Jeune artiste talentueux, élève du Conservatoire de Brest, celui qui se qualifiait lui-même " d'enfant supranaturel de Charles Trenet et de Bob Dylan " disparut tragiquement dans un accident de voiture, à l'aube de ses trente cinq ans. Si son répertoire, écolo et fleur au fusil, fut parfois jugé mièvre ou trop tendre, il laisse derrière lui de grands titres de la chanson, comme Ma petite fille de rêve, Ile, ou Ma Bretagne quand elle pleut. Un chanteur généreux et fragile, qui malgré son départ prématuré, a acquis un public fidèle et nombreux.

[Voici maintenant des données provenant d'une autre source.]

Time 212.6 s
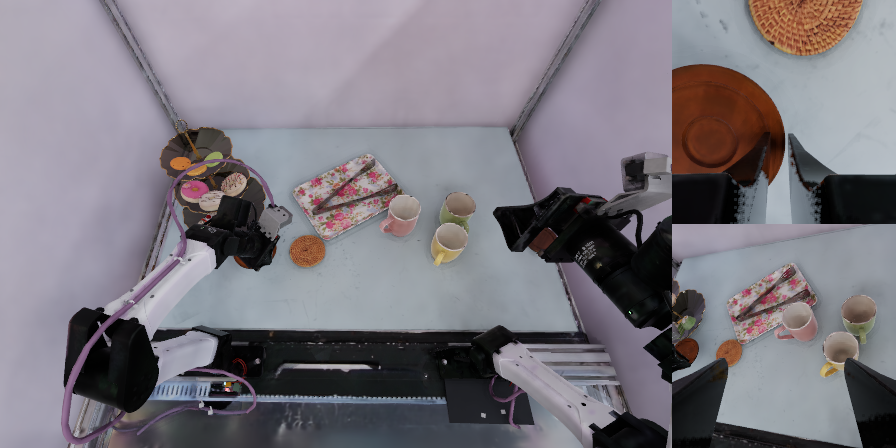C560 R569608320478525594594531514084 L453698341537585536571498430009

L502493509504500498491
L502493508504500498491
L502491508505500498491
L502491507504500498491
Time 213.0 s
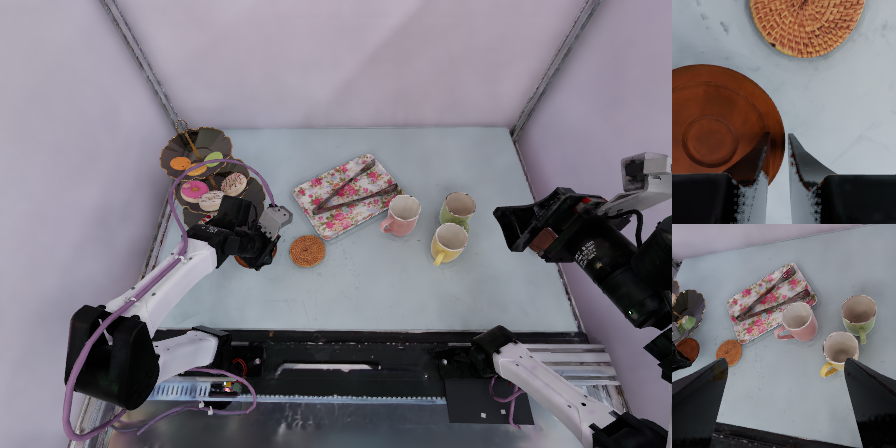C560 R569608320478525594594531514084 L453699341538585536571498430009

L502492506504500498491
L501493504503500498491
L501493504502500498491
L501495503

Ma Bretagne quand elle pleut

Né à Morlaix, Finistère, le 20 septembre 1946, Jean-Michel Caradec passe sa jeunesse à Locquenolé, puis à Brest, avec ses parents. Issu d'une culture bretonne et d'une éducation solide (son père est marin, sa mère institutrice), il obtient un premier prix au Conservatoire de Brest, où il se distingue à la flûte traversière. Parallèlement, muni de sa guitare, offerte à seize ans par sa grande sœur, il fait le tour de sa Bretagne, s'essayent sur scène avec ses premières compositions. Sa passion de la musique ne l'empêche pas d'être un élève émérite : Bac Philo, Lycée Henri IV à Paris,… et projet de Normale Sup !

Mai 68

Mais son ambition professionnelle s'arrête sur les pavés de Mai 68. Le vent de révolte qui souffle sur la jeunesse française emporte Jean-Michel à Brest. Fini Normale Sup, il sera chanteur. Tout va alors très vite. Dès 1969, Jean-Michel signe son premier contrat chez Polydor puis enregistre plusieurs 45 tours. En 1972, il sort son premier album, mais c'est deux ans plus tard que Caradec connaît le succès avec Ma petite fille de rêve.

Une notoriété méritée

Ce premier titre va imposer au public un jeune chanteur complet (il écrit et compose lui-même), généreux et discret. Sans tomber dans le star-system, Jean-Michel se produit à l'Olympia dès 1976, et tourne avec Le Forestier, Brassens ou Serge Lama, grands artistes desquels il assure la première partie. Altruiste, il n'hésite pas non plus à encourager un autre chanteur débutant, un certain Didier Barbelivien, et à lui mettre le pied à l'étrier. Ce dernier est aujourd'hui un des plus grands auteurs de la chanson contemporaine. De même, Francis Cabrel reconnaîtra, à ses débuts, avoir été beaucoup influencé par le style de Caradec. On retrouve en effet chez le chanteur de Petite Marie, de La dame de Haute-Savoie ou de Je l'aime à mourir, la même candeur romantique et les mêmes préoccupations (écologie, famille, amour, rejet de l'argent et de la société mercantile,…).

Un artiste polyvalent

Malgré une production discographique intense, Jean-Michel trouve encore le temps de s'occuper de lui, de sa famille (il a une fille et un fils), et de ses amis. Entre une partie de pêche avec son père et un match de foot, il endosse la veste du producteur grâce à sa maison d'éditions Madeline Songs. Cependant, et ce malgré quelques succès indéniables (Ile, La ballade de Mc Donald, Portsall,…), le public n'apprécie pas le chanteur à sa juste valeur. On voit trop en lui un artiste léger, mièvre, sans considérer la véritable poésie de ses textes ni la qualité de ses compostions riches et originales.

Un destin brisé

Il faut malheureusement attendre sa mort, en 1981 (deux mois avant Brassens !), pour que le nom de Jean-Michel Caradec soit enfin associé aux grands noms de la chanson française. Ce 29 juillet 1981, alors que Jean-Michel rejoint la tournée France Inter à Tours, sa voiture s'encastre sous un camion aux alentours de Rambouillet. Le chanteur sera enterré au cimetière de Recouvrance à Brest. La chanson perd prématurément un grand artiste, sensible et intelligent, fidèle à ses convictions : nature, humanisme, poésie, liberté, des idéaux forts que l'on retrouve dans les huit albums qu'il nous a légués.